- Original author: Jens Andersson
- Developer: Collecting Smiles
- Release: 2007
- Platform: Colors!: Nintendo DS, PlayStation Vita, Android, iOS; Colors! 3D: Nintendo 3DS; Colors Live: Nintendo Switch;
- Type: Raster graphics editor
- Website: colorslive.com

= Colors! =

Series of digital painting applications

Colors! is a series of digital painting applications for handheld game consoles and mobile devices. Originally created as a homebrew application for Nintendo DS (as Colors!), which was since officially distributed on PlayStation Vita, Android, and iOS, the project eventually evolved into an officially licensed application for Nintendo 3DS (as Colors! 3D) and Nintendo Switch (as Colors Live).

== History ==
=== Colors! ===
Colors! was originally released in June 2007 as a simple homebrew painting application for the Nintendo DS. It was developed by Jens Andersson, a programmer and designer on sabbatical from the games industry who wanted to experiment with the potential of the new handheld platform. Shortly after, Rafał Piasek created an online gallery where users could upload paintings made with the program.

Colors! quickly became one of the best-known homebrew applications on the Nintendo DS, and in September 2008, it was also released for the iPhone and iPod Touch. As of August 2010, it had been downloaded almost half a million times. It was voted the most popular homebrew application on the Nintendo DS by readers of the R4 for DS blog.

Development of Colors! DS homebrew officially ended in December 2010 although the official gallery still accepted submissions from DS users until 2020 when Colors! Gallery was discontinued.

=== Colors! 3D ===
Colors! 3D is a successor to the application Colors! for the Nintendo 3DS. It was released as an officially licensed application for the Nintendo eShop in North America on April 5, 2012, and in the PAL region on April 19, 2012. It was later released in Japan on August 21, 2013, published by Arc System Works.

Colors! 3D allows users to draw on five layers, each on their own stereoscopic 3D plane. Drawing is done on the bottom screen, while the top screen displays the painting in 3D. While drawing, players can use the various controls on the Nintendo 3DS to change layers, zoom and pan, and alter the pressure of their brush. Pressing the L button allows users to access a menu to change brush type, size, and opacity, modify the layers, use the camera to provide references, and more. When the user finishes their painting, they can export it to the SD card for viewing in the Nintendo 3DS Camera application. Users can also upload their finished creations to an online gallery, viewed on the 3DS or the official website. Gallery features include hashtags and the ability to follow artists and post comments. Each painting also features a replay feature that allows viewers to see how it was drawn. The application also features local multiplayer, allowing several people to work cooperatively on a painting.

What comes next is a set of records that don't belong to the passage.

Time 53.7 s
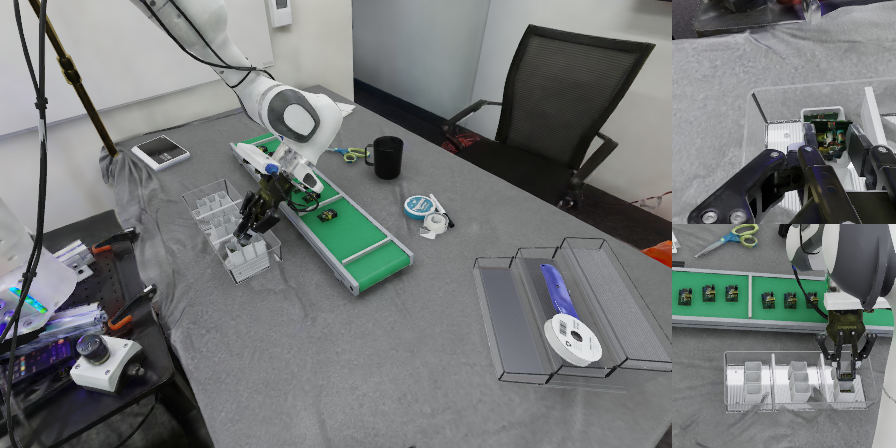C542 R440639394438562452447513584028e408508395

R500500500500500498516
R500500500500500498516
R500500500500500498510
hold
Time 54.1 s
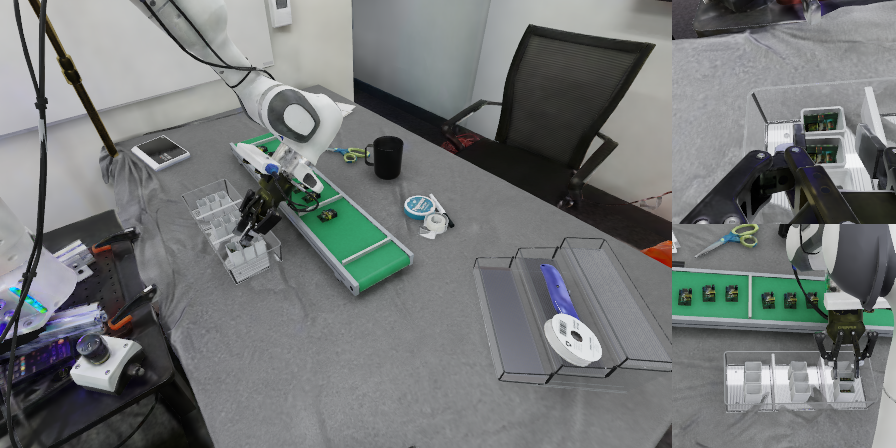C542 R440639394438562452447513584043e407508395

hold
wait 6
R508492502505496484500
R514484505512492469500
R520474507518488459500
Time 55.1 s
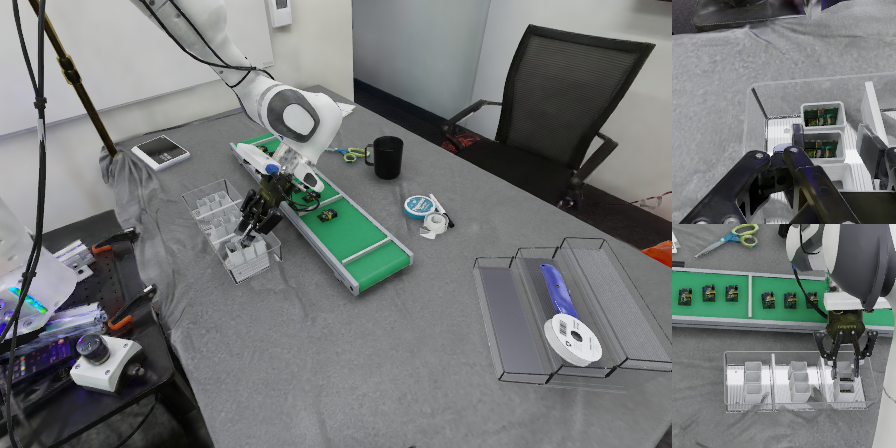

In April 2024, the developers of Colors! 3D collaborated with the Pretendo Network project to officially add support for the application, meaning Colors! 3D will continue to operate as normal when using Pretendo Network.

==== Reception ====
IGN gave the application a score of 9.0 and an Editor's Choice award, praising its simple interface and tutorials. Destructoid gave the app a 9.0, calling it "a simple and incredibly fun tool with an amazing community of artists proudly displaying their beautiful and funny 3D images." Nintendo Life gave the app a 9/10, stating, "Though lacking in any structured play, Colors! 3D’s robust free drawing system and unique ability to let anyone create their own three-dimensional artwork more than make up for this."

=== Colors Live ===
A Nintendo Switch successor called Colors Live (stylised as Colors L!ve) was released in 2020 after being funded via a Kickstarter campaign. This expanded upon the features of previous installments by adding new brushes, increasing the maximum number of layers to ten, and introducing blend modes. A new game mode called Colors Quest was also included. A pressure-sensitive pen called the Colors SonarPen was developed in collaboration with GreenBulb to facilitate drawing on the Nintendo Switch, and comes pre-bundled with physical copies of the game.

==== Colors Quest ====
This new mode acts as a story-driven adventure wherein players are given a daily drawing challenge with a specific theme and certain stipulations that must be fulfilled. Once the drawing is complete, players must anonymously score other players' submissions, these scores are then aggregated to produce a personal ranking that measures the improvement in the player's art skills over time.